The Soldier Who Said No
Chris Marnewick
Publisher: Umuzi
ISBN: 9781415201084
Prys: R144.50
In 2008 Chris Marnewick delivered his first novel, Shepherds and Butchers, to critical acclaim. For his novel, which explores legal execution in a stark, harrowing manner, the author – who is a senior advocate practising in Durban – uses factual and fictional elements to interrogate the grim realities underlying the South Africa’s justice system.
Two years later, Marnewick returns with the slick, well-written The Soldier Who Said No, a novel that centres around the fate of Pierre de Villiers (who made an appearance in Marnewick’s previous novel), a police officer who has swapped South Africa for the not-so greener pastures of New Zealand.
Before exploring De Villiers’s gruelling incursions into Angola during the 1980s, and his family’s brutal murder in a housebreaking that belies a thinly veiled attempt at his own life, Marnewick immerses the reader in a cauldron of dislocation, racism and uncertainty as De Villiers is suspended from New Zealand Police Force after making a racist remark against one of his colleagues.

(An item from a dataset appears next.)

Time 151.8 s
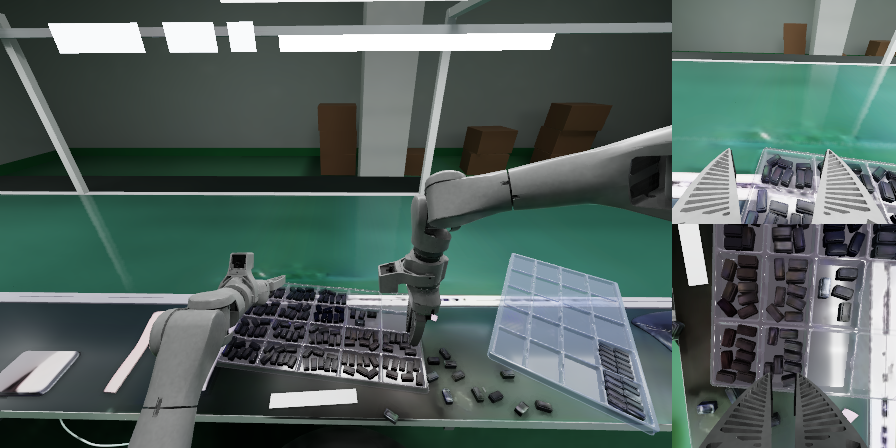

Closely followed by an attempted assassination of the country’s prime minister, as De Villiers is an ex-Recce and an accomplished archer, he quickly becomes a prime suspect in the investigation where the main piece of evidence is a poisoned arrow of Bushman origin.
The novel moves between the South Africa of the 1980s and present-day South Africa and New Zealand as De Villiers physically and emotionally tracks back to the land of his birth in order to untangle cloudy memories of the Angolan Bush War with help of the tracker !Xtau. As a man whose refusal to obey direct instructions to assassinate one Robert Mugabe leaves him with the novel’s title, he must confront his own mortality after being diagnosed with cancer, battling against his urge for retribution and justice towards the killers of his family in a country sliding ever further into decay.

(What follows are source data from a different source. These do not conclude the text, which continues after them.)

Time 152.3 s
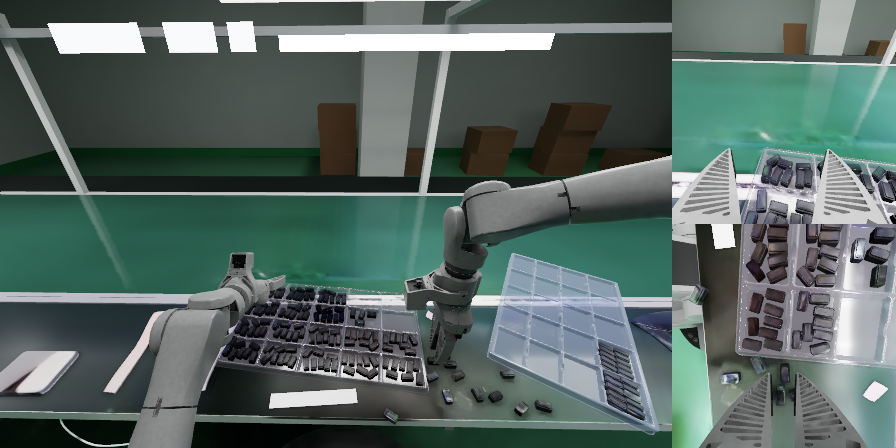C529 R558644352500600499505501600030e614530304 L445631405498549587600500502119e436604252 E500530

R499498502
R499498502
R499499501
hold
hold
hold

The novel’s largely breathless pace will please fans of Deon Meyer, as Marnewick elevates his novel above standard thriller fare with a searching yet grim account of a South African civil society and government grossly corrupt and removed from the man in the street. Marnewick’s descriptions of state collapse and immigrant and emigrant experience strongly echo the pessimism of Eben Venter’s Trencherman, while his view of New Zealand as a divided nation, ill at ease with its own racial and political past and present, and is sobering and deeply unsettling.

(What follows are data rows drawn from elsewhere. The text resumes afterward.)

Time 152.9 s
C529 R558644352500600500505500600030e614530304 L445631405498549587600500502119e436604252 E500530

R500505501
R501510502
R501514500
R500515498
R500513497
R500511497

Through a poignant portrayal of a soldier’s trauma and search for wholeness and meaning after extreme violence, Marnewick leaves the reader with an intriguing and satisfying mystery and a look into a contested and troubled history. After finishing The Soldier Who Said No, many readers of his fine sophomore effort will be left unsettled, reflecting on their own sense of home and family, while eagerly anticipating the return of Pierre de Villiers in the near future.